Re: Improvements in pg_dump/pg_restore toc format and performances

2023-09-19 Thread Pierre Ducroquet

On Monday, September 18, 2023 11:54:42 PM CEST Nathan Bossart wrote:
> On Mon, Sep 18, 2023 at 02:52:47PM -0700, Nathan Bossart wrote:
> > On Thu, Jul 27, 2023 at 10:51:11AM +0200, Pierre Ducroquet wrote:
> >> I ended up writing several patches that shaved some time for pg_restore
> >> -l,
> >> and reduced the toc.dat size.
> > 
> > I've only just started taking a look at these patches, and I intend to do
> > a
> > more thorough review in the hopefully-not-too-distant future.
> 
> Since cfbot is failing on some pg_upgrade and pg_dump tests, I've set this
> to waiting-on-author.

Attached updated patches fix this regression, I'm sorry I missed that.

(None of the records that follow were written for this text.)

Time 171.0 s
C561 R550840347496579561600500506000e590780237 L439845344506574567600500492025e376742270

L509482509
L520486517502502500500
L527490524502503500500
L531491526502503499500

>From bafc4a3775d732895aa919de21e6f512cc726f49 Mon Sep 17 00:00:00 2001
From: Pierre Ducroquet 
Date: Wed, 26 Jul 2023 21:31:33 +0200
Subject: [PATCH 1/4] drop has oids field instead of having static values

---
 src/bin/pg_dump/pg_backup_archiver.c | 3 +--
 src/bin/pg_dump/pg_backup_archiver.h | 3 ++-
 2 files changed, 3 insertions(+), 3 deletions(-)

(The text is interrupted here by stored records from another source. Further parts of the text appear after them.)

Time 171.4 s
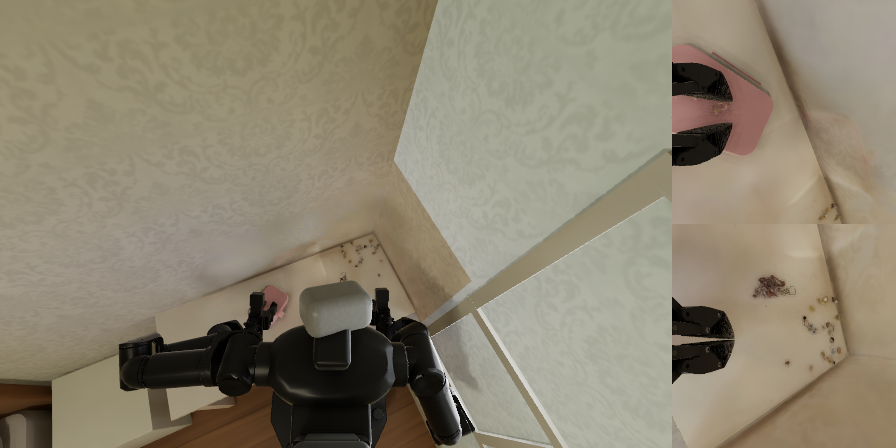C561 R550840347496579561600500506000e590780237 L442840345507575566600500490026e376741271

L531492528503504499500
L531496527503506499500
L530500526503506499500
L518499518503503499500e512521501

diff --git a/src/bin/pg_dump/pg_backup_archiver.c b/src/bin/pg_dump/pg_backup_archiver.c
index 4d83381d84..f4c782d63d 100644
--- a/src/bin/pg_dump/pg_backup_archiver.c
+++ b/src/bin/pg_dump/pg_backup_archiver.c
@@ -2510,7 +2510,6 @@ WriteToc(ArchiveHandle *AH)
 		WriteStr(AH, te->tablespace);
 		WriteStr(AH, te->tableam);
 		WriteStr(AH, te->owner);
-		WriteStr(AH, "false");
 
 		/* Dump list of dependencies */
 		for (i = 0; i < te->nDeps; i++)
@@ -2618,7 +2617,7 @@ ReadToc(ArchiveHandle *AH)
 		is_supported = true;
 		if (AH->version < K_VERS_1_9)
 			is_supported = false;
-		else
+		else if (AH->version < K_VERS_1_16)
 		{
 			tmp = ReadStr(AH);
 
diff --git a/src/bin/pg_dump/pg_backup_archiver.h b/src/bin/pg_dump/pg_backup_archiver.h
index b07673933d..b78e326f73 100644
--- a/src/bin/pg_dump/pg_backup_archiver.h
+++ b/src/bin/pg_dump/pg_backup_archiver.h
@@ -68,10 +68,11 @@
 #define K_VERS_1_15 MAKE_ARCHIVE_VERSION(1, 15, 0)	/* add
 	 * compression_algorithm
 	 * in header */
+#define K_VERS_1_16 MAKE_ARCHIVE_VERSION(1, 16, 0)	/* optimize dump format */
 
 /* Current archive version number (the format we can output) */
 #define K_VERS_MAJOR 1
-#define K_VERS_MINOR 15
+#define K_VERS_MINOR 16
 #define K_VERS_REV 0
 #define K_VERS_SELF MAKE_ARCHIVE_VERSION(K_VERS_MAJOR, K_VERS_MINOR, K_VERS_REV)
 
-- 
2.42.0

>From e8dbb51713daefa1596ce63ea6990d2fd1c4e27f Mon Sep 17 00:00:00 2001
From: Pierre Ducroquet 
Date: Wed, 26 Jul 2023 22:23:28 +0200
Subject: [PATCH 2/4] convert sscanf to strtoul

---
 src/bin/pg_dump/pg_backup_archiver.c | 6 +++---
 1 file changed, 3 insertions(+), 3 deletions(-)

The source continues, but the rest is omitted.